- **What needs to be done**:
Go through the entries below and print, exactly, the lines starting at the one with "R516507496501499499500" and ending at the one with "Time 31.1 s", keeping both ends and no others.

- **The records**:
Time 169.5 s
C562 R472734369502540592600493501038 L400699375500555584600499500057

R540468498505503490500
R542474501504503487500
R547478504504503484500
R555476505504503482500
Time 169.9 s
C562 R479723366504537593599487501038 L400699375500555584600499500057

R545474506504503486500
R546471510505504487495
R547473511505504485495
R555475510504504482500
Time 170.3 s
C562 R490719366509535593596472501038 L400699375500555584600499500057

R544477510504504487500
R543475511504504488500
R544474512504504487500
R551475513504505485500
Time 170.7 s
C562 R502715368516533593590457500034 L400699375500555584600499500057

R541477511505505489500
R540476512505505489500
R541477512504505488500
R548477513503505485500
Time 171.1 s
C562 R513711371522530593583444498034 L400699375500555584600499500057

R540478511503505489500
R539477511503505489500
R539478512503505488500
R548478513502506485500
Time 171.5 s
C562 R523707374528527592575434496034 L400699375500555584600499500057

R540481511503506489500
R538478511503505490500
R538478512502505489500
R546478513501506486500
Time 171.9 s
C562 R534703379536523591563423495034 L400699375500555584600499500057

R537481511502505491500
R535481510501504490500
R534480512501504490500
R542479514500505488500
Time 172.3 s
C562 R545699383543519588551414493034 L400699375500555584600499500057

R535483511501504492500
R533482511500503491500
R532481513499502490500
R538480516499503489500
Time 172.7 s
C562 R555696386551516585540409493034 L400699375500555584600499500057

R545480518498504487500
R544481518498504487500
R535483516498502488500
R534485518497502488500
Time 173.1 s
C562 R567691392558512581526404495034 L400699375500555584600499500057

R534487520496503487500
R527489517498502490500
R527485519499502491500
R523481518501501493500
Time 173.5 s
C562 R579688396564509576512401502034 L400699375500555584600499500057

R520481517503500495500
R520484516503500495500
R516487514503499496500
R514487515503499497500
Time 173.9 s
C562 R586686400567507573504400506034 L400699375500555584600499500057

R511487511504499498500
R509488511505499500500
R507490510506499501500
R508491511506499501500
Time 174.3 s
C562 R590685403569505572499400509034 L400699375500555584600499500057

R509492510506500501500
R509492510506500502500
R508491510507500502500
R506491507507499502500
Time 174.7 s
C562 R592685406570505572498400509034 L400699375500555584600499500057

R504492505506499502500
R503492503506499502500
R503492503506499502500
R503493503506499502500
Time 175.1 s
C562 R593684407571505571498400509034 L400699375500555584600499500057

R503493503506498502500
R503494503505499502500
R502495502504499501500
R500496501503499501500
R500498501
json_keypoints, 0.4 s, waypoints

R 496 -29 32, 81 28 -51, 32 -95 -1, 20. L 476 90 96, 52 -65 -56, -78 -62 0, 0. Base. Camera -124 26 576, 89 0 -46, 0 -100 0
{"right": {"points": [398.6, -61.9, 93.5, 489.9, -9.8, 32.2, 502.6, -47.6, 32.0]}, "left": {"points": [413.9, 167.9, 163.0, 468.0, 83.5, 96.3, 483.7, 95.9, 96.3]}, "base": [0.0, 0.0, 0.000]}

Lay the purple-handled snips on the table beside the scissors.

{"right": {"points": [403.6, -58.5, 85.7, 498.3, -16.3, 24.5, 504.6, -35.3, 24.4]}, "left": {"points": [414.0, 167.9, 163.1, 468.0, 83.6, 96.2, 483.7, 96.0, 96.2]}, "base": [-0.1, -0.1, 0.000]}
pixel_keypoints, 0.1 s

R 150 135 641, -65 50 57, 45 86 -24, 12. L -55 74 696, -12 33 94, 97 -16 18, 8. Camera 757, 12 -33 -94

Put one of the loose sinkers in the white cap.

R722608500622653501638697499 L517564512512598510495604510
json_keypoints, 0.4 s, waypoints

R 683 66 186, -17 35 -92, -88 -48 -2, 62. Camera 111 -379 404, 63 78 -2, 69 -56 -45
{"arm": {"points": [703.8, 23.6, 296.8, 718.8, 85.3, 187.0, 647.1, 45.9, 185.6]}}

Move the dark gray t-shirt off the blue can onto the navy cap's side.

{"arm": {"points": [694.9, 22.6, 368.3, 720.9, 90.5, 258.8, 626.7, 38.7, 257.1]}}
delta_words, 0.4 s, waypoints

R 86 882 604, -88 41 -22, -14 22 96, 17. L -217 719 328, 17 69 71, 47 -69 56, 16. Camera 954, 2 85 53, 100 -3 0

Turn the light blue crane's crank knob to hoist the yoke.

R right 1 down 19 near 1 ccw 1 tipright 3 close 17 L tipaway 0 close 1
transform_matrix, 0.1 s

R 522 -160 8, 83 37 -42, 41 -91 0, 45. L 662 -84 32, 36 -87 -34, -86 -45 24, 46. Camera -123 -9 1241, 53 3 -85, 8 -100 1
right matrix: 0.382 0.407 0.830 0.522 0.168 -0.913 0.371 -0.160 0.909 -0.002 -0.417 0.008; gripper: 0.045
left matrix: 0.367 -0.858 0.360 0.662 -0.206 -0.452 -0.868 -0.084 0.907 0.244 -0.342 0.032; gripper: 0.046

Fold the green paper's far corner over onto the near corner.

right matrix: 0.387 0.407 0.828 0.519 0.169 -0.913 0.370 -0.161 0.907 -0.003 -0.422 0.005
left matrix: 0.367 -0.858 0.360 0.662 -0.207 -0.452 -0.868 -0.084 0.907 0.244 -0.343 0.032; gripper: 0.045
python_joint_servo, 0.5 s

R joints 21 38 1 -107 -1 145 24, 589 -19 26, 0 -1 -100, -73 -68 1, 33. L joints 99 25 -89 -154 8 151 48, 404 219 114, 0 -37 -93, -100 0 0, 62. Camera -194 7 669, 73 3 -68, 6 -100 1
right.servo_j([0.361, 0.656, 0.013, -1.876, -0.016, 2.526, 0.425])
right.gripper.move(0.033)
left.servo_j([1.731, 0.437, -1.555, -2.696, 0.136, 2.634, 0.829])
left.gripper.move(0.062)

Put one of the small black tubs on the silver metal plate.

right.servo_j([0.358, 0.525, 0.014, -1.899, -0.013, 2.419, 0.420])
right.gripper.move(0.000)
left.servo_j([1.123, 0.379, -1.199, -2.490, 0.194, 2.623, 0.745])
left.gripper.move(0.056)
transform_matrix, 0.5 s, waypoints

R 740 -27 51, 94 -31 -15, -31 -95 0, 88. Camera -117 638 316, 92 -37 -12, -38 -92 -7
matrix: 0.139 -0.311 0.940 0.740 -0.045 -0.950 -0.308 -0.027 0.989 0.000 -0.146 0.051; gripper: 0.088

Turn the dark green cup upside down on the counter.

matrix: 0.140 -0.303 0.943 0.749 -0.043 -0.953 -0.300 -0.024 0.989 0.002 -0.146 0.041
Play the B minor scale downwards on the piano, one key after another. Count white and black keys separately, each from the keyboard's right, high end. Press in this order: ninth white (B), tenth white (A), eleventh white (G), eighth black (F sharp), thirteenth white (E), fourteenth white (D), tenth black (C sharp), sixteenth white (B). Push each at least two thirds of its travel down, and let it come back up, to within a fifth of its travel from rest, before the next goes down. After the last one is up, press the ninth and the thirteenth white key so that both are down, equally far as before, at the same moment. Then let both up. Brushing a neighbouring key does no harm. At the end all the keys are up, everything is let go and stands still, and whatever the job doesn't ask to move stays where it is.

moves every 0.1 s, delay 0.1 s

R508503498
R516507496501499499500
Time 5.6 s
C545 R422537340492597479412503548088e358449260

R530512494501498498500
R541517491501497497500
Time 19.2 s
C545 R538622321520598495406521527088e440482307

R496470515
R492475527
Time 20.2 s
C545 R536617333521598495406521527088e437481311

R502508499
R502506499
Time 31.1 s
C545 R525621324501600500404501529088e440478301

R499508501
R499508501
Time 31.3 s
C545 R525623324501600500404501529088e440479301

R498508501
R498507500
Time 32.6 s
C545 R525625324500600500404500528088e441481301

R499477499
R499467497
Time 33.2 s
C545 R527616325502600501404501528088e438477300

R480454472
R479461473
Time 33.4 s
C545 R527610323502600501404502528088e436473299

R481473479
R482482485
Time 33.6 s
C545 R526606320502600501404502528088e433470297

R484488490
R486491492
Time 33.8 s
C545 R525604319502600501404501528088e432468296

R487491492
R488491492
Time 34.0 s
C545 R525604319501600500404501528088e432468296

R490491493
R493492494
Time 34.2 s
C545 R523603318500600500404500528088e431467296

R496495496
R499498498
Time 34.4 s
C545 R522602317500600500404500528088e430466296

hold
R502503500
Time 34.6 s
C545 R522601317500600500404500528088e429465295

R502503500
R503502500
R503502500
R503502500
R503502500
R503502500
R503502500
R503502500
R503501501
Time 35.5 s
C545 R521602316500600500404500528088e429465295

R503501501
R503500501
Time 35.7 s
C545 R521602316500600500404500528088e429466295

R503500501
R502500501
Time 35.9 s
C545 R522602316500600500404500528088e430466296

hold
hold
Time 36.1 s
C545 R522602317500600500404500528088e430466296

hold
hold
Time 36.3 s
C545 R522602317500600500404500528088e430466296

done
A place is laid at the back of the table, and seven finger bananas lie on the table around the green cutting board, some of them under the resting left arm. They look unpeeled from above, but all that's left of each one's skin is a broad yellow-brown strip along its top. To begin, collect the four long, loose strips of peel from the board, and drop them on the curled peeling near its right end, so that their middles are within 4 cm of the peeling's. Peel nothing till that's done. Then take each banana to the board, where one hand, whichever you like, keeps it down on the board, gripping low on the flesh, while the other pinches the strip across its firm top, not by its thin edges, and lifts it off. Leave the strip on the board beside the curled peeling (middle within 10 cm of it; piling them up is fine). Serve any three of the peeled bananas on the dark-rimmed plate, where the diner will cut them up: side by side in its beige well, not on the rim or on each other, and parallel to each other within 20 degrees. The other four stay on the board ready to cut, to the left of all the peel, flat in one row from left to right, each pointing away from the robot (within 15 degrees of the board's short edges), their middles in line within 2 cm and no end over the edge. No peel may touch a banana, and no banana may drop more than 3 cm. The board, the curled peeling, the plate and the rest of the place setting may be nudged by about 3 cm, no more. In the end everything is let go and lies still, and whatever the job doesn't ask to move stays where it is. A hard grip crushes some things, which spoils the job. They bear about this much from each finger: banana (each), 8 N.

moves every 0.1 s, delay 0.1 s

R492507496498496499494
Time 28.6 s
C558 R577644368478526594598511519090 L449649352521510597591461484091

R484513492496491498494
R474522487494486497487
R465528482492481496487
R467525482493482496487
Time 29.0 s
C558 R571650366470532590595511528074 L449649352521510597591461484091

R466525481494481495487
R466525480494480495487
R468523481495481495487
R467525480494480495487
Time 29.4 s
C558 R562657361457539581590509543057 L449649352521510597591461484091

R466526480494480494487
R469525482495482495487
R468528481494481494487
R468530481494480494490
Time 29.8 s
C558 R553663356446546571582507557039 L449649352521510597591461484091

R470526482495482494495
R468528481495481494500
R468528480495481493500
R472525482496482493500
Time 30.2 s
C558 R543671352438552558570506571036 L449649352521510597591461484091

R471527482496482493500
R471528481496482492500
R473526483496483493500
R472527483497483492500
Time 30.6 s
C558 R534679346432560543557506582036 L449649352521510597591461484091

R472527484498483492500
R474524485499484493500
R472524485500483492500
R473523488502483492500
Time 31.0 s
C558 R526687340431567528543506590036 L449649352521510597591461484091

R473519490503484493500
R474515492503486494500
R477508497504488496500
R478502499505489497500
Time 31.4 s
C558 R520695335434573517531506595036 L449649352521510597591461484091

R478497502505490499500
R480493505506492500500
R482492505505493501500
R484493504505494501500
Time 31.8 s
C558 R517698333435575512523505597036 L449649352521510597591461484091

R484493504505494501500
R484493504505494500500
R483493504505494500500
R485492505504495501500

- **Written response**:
R516507496501499499500
Time 5.6 s
C545 R422537340492597479412503548088e358449260

R530512494501498498500
R541517491501497497500
Time 19.2 s
C545 R538622321520598495406521527088e440482307

R496470515
R492475527
Time 20.2 s
C545 R536617333521598495406521527088e437481311

R502508499
R502506499
Time 31.1 s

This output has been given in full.